What happened

Shares of Crocs (CROX -1.97%) trounced the market this week. The stock gained 15% through Thursday trading, according to data provided by S&P Global Market Intelligence, compared to a 4.4% rise in the broader market. That move didn't erase much of the short-term losses that investors have seen with the apparel retailer, though. Shares remain down by nearly 40% in 2022.

This week's rally reflected the judgment on Wall Street that this wider 2022 stock-price slump might be overdone.

So what

Crocs' latest earnings report contained some good news about the business, after all. Sales rose 51% to a record $964 million in the selling period that ended in late June, management said in August. The footwear specialist remained solidly profitable, too, despite soaring expenses.

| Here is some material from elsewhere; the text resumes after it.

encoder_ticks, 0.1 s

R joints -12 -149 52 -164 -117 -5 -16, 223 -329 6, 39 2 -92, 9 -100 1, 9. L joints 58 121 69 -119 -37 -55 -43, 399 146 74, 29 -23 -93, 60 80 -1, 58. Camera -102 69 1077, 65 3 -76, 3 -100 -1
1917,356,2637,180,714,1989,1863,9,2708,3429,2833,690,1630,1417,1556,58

But slowing growth and elevated inventory levels sparked a sell-off in the stock as investors worried about a potential recession on the way.

Wall Street became less pessimistic about this prospect over the last few days; major indexes all rose sharply. Given its big declines so far in 2022, it is no surprise that Crocs saw an unusually large rebound as sentiment shifted back toward the positive side.

Now what

As a consumer discretionary business, Crocs will likely continue to make exaggerated moves in either direction when investors become more (or less) optimistic about economic growth trends. In that context, it makes more sense to focus on its business fundamentals. Inventory and pricing metrics will be critical to watch its Q3 report later this month, for example.

If Crocs can show steady sales growth amid price increases, then the stock might continue this week's rally deeper into 2022. On the other hand, elevated inventory and slowing growth would portend a tough holiday shopping season ahead for the footwear maker. In any case, investors should expect more volatility ahead for Crocs' stock.